If you suddenly become dissatisfied with your PaaS provider, you may face very high expenses when you suddenly need to rewrite the applications to satisfy the requirements of another PaaS vendor.

The fear of vendor lock-in has led to a new variety of Platform as a Service emerging: Open Platform as a Service. This would offer the same approach as Platform as a Service, except that there is no constraint on choice of development software. It avoids the possibility of lock-in.

Some examples of Platform as a Service include the Google App Engine, AppJet, Etelos, Qrimp, and Force.com.

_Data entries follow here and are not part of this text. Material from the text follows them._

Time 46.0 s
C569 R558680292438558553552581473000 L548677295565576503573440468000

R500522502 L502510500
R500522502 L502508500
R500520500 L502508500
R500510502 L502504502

3. Cloud computing – Software as a Service (SaaS). SaaS has its roots in an early kind of hosting operation carried out by Application Service Providers (ASPs). The ASP business grew up soon after the Internet began to mushroom, with some companies offering to securely, privately host applications. Hosting of supply chain applications and customer relationship management (CRM) applications was particularly prominent, although some ASPs simply specialized in running email. Prior to the advent of this type of service, companies often spent huge amounts of money implementing and customizing these applications to satisfy internal business requirements. Many of these products weren’t only difficult to implement but hard to learn and use. However, the most successful vendors were those who recognized that an application delivered as a service with a monthly fee based on the number of users had to be easy to use and easy to stay with.

The software price is usually on a per-use base and no in advance costs involved from the service provider. (Of course, in fact your organization could perhaps have some upfront works to do in order to get your data uploaded into the Software as a Service application database and also you may need to manage ongoing data integration between your internal data stores and cloud.) Businesses will have the instance benefit of reducing capital expenses. Moreover, a business gets the flexibility to try new application on a rental base and then can continue to use.